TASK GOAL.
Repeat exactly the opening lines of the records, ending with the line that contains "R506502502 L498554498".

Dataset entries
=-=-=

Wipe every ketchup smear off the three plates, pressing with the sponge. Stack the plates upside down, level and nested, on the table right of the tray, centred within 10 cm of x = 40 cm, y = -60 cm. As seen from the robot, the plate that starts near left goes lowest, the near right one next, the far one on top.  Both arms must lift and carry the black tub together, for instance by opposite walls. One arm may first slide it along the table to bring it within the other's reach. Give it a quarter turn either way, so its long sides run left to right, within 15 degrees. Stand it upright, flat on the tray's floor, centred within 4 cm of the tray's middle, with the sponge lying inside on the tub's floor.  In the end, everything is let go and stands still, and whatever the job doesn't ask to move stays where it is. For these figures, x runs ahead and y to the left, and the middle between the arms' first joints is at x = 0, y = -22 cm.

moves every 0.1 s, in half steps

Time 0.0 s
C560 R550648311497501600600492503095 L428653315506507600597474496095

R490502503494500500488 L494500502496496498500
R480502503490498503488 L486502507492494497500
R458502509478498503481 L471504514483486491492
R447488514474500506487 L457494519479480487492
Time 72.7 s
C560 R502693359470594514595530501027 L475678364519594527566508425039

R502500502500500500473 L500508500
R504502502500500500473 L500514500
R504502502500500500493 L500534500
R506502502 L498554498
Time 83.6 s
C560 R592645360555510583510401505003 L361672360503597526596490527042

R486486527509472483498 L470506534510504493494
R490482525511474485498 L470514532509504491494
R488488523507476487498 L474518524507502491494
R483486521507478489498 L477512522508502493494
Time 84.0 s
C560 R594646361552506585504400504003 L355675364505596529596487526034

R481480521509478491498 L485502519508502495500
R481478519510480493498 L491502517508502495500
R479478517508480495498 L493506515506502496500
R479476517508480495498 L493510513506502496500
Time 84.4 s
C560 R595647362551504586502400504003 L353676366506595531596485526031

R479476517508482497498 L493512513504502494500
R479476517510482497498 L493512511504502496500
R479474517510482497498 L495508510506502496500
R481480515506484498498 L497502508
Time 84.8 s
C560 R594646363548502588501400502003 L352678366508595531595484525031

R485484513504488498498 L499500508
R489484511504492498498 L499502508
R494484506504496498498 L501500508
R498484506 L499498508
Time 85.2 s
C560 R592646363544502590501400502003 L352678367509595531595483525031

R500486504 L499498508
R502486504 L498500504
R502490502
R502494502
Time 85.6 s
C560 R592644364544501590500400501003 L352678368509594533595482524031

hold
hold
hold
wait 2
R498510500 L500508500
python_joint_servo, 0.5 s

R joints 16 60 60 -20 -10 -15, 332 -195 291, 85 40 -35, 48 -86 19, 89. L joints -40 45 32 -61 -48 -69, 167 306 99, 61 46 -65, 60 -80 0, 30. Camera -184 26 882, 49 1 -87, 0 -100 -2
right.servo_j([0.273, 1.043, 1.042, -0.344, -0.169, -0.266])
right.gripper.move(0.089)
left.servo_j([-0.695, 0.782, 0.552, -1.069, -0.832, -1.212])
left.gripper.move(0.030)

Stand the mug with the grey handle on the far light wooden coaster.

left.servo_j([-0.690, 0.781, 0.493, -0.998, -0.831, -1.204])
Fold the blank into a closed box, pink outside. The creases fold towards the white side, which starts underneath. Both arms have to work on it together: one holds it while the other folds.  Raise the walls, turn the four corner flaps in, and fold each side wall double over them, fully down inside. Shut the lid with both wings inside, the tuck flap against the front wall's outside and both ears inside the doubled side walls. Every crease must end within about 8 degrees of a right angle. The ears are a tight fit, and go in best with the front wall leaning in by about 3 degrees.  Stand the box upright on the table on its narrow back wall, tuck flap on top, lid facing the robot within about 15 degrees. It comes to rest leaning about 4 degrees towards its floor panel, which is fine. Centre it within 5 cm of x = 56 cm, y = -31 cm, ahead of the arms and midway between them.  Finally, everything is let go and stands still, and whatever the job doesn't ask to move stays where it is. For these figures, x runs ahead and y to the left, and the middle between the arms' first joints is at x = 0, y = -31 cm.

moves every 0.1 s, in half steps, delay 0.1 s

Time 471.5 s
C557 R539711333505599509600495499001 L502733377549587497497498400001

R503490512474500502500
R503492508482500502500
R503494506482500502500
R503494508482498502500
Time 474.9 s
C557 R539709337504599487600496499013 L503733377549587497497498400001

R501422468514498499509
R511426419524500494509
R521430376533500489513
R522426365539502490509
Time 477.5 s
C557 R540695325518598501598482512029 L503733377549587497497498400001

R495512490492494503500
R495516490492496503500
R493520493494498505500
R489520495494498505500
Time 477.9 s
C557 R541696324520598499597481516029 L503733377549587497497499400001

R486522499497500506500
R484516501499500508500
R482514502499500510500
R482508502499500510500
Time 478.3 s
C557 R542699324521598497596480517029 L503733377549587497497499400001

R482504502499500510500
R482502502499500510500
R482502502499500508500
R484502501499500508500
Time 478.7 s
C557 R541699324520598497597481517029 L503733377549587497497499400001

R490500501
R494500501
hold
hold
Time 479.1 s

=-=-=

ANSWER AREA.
Wipe every ketchup smear off the three plates, pressing with the sponge. Stack the plates upside down, level and nested, on the table right of the tray, centred within 10 cm of x = 40 cm, y = -60 cm. As seen from the robot, the plate that starts near left goes lowest, the near right one next, the far one on top.  Both arms must lift and carry the black tub together, for instance by opposite walls. One arm may first slide it along the table to bring it within the other's reach. Give it a quarter turn either way, so its long sides run left to right, within 15 degrees. Stand it upright, flat on the tray's floor, centred within 4 cm of the tray's middle, with the sponge lying inside on the tub's floor.  In the end, everything is let go and stands still, and whatever the job doesn't ask to move stays where it is. For these figures, x runs ahead and y to the left, and the middle between the arms' first joints is at x = 0, y = -22 cm.

moves every 0.1 s, in half steps

Time 0.0 s
C560 R550648311497501600600492503095 L428653315506507600597474496095

R490502503494500500488 L494500502496496498500
R480502503490498503488 L486502507492494497500
R458502509478498503481 L471504514483486491492
R447488514474500506487 L457494519479480487492
Time 72.7 s
C560 R502693359470594514595530501027 L475678364519594527566508425039

R502500502500500500473 L500508500
R504502502500500500473 L500514500
R504502502500500500493 L500534500
R506502502 L498554498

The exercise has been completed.